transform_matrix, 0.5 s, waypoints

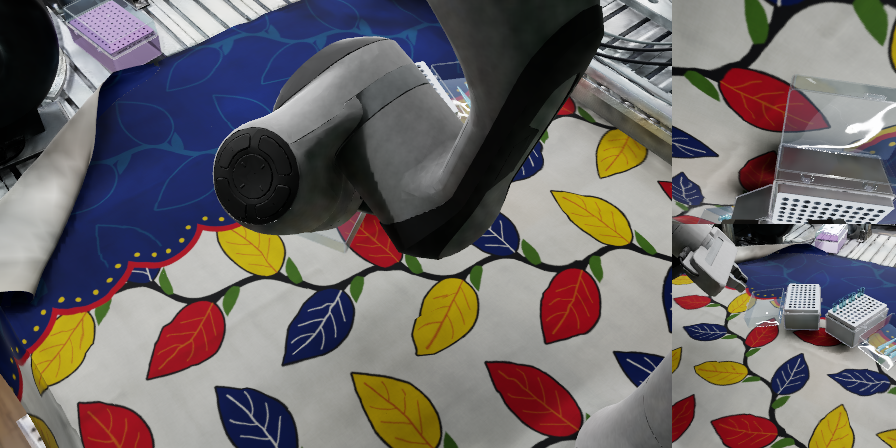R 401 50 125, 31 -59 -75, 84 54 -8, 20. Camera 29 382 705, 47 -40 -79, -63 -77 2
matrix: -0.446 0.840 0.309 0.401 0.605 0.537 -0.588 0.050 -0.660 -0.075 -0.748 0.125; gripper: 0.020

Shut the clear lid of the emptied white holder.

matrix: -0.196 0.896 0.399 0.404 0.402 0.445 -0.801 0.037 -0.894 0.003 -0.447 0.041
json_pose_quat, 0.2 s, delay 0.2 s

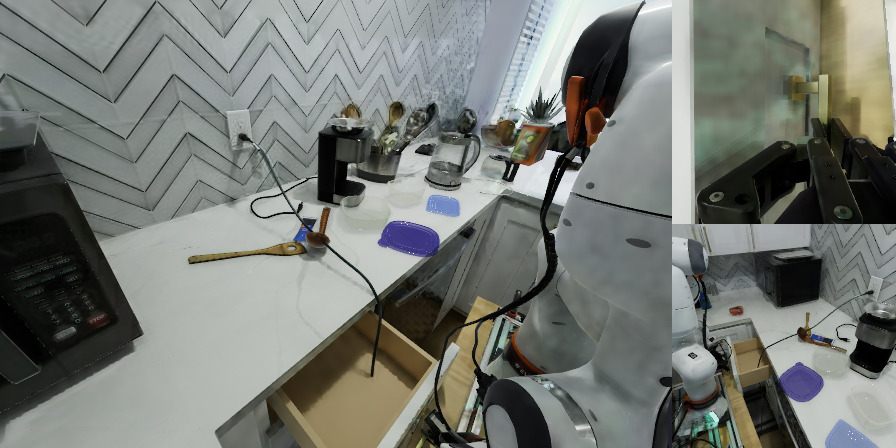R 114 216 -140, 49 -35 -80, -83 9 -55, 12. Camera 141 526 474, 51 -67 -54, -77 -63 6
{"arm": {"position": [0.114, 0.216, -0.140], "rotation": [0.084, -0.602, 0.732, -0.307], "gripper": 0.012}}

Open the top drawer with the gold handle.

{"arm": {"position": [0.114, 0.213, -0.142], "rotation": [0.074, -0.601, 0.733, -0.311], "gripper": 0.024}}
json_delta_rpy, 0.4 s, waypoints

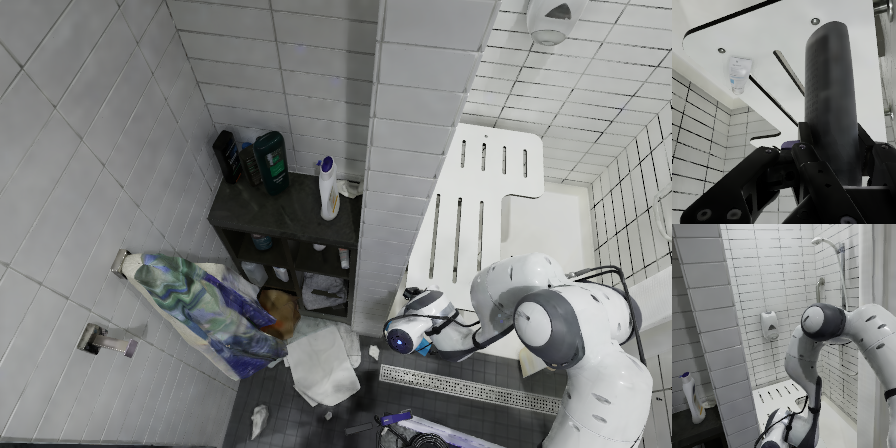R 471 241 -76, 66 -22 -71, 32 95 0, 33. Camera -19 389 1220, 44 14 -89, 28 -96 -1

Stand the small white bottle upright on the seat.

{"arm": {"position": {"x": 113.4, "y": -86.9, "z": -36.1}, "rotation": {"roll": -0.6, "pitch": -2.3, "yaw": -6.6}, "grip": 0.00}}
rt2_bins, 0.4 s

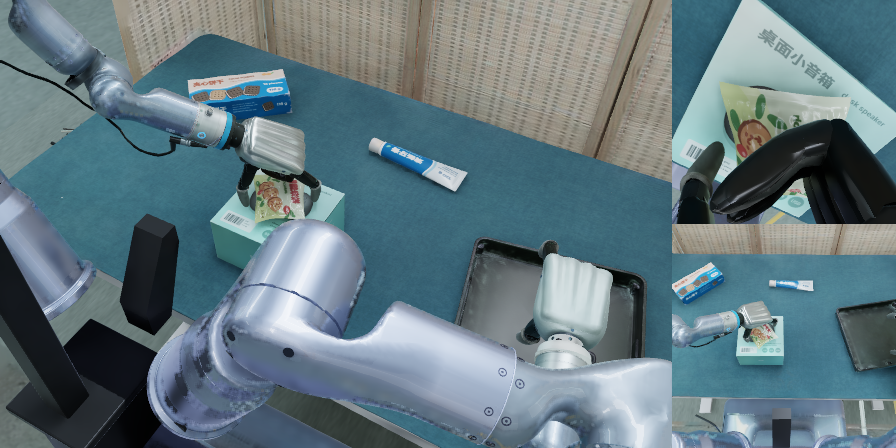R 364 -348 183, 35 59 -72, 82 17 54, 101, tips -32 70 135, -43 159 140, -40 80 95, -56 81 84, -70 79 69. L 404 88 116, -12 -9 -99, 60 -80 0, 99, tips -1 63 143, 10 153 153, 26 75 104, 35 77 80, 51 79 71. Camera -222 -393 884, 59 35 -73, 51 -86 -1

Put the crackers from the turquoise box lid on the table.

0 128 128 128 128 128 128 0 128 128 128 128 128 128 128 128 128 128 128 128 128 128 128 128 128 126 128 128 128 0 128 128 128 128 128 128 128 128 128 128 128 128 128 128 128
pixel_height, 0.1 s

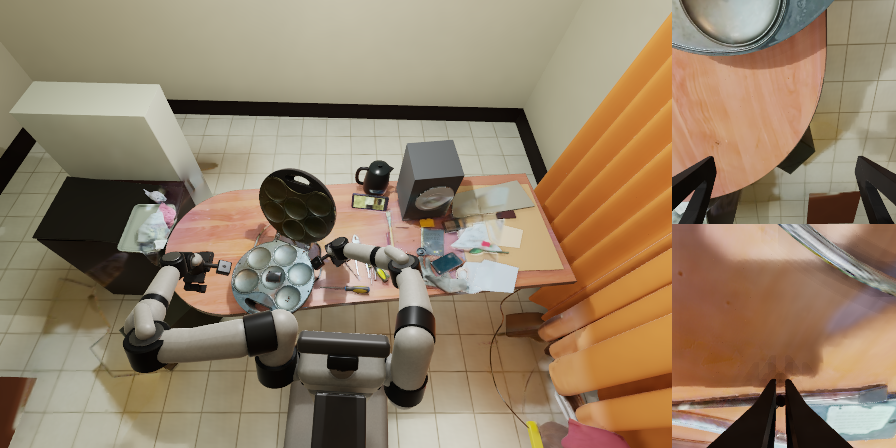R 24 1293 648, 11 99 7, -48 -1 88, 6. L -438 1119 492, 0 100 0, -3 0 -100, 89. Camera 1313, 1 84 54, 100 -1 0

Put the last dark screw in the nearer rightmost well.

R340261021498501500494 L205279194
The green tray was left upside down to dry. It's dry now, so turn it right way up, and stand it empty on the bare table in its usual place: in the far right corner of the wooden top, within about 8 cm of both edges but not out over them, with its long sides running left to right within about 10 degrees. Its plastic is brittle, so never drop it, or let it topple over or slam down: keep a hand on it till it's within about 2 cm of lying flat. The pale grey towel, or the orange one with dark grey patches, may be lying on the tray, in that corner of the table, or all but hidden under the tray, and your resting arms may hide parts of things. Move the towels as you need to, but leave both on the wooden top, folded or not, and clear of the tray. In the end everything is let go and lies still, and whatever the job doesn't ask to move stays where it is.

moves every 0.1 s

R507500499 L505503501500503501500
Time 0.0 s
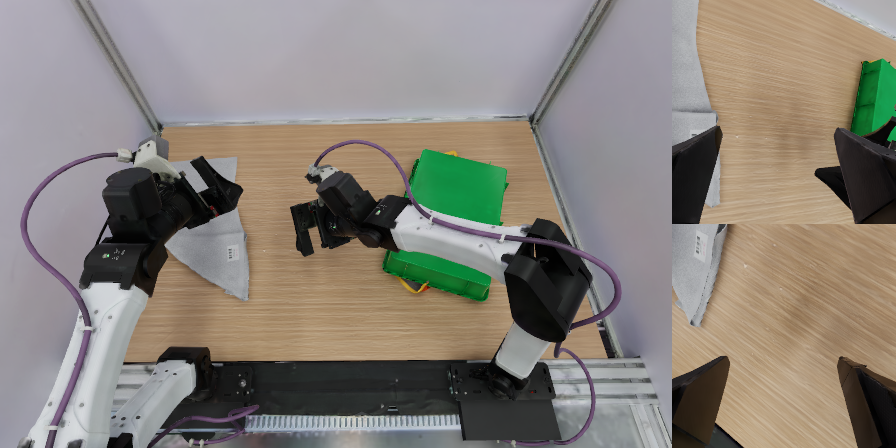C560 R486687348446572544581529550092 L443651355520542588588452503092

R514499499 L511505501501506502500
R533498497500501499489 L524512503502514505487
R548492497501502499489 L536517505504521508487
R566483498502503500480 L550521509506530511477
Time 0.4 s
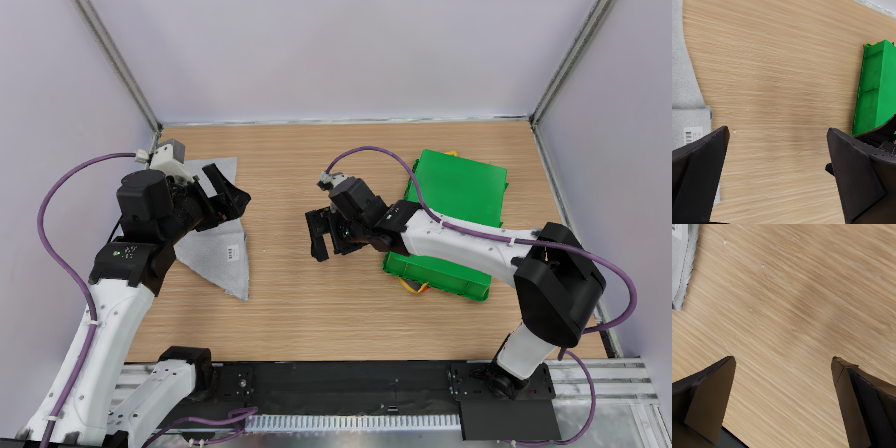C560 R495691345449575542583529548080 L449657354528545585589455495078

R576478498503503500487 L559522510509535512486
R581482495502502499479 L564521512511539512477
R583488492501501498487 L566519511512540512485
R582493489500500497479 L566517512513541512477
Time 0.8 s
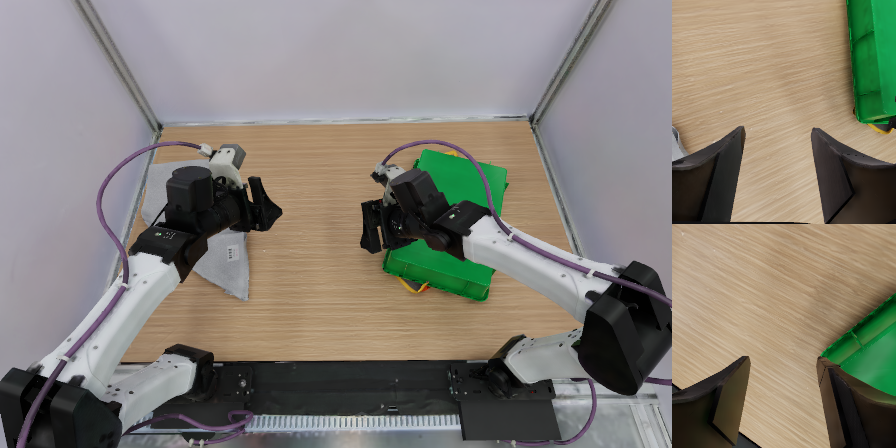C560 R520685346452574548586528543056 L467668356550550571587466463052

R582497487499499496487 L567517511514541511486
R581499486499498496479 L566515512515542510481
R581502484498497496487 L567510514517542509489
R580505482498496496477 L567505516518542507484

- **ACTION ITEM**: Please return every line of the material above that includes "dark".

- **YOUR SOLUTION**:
Put the last dark screw in the nearer rightmost well.
The green tray was left upside down to dry. It's dry now, so turn it right way up, and stand it empty on the bare table in its usual place: in the far right corner of the wooden top, within about 8 cm of both edges but not out over them, with its long sides running left to right within about 10 degrees. Its plastic is brittle, so never drop it, or let it topple over or slam down: keep a hand on it till it's within about 2 cm of lying flat. The pale grey towel, or the orange one with dark grey patches, may be lying on the tray, in that corner of the table, or all but hidden under the tray, and your resting arms may hide parts of things. Move the towels as you need to, but leave both on the wooden top, folded or not, and clear of the tray. In the end everything is let go and lies still, and whatever the job doesn't ask to move stays where it is.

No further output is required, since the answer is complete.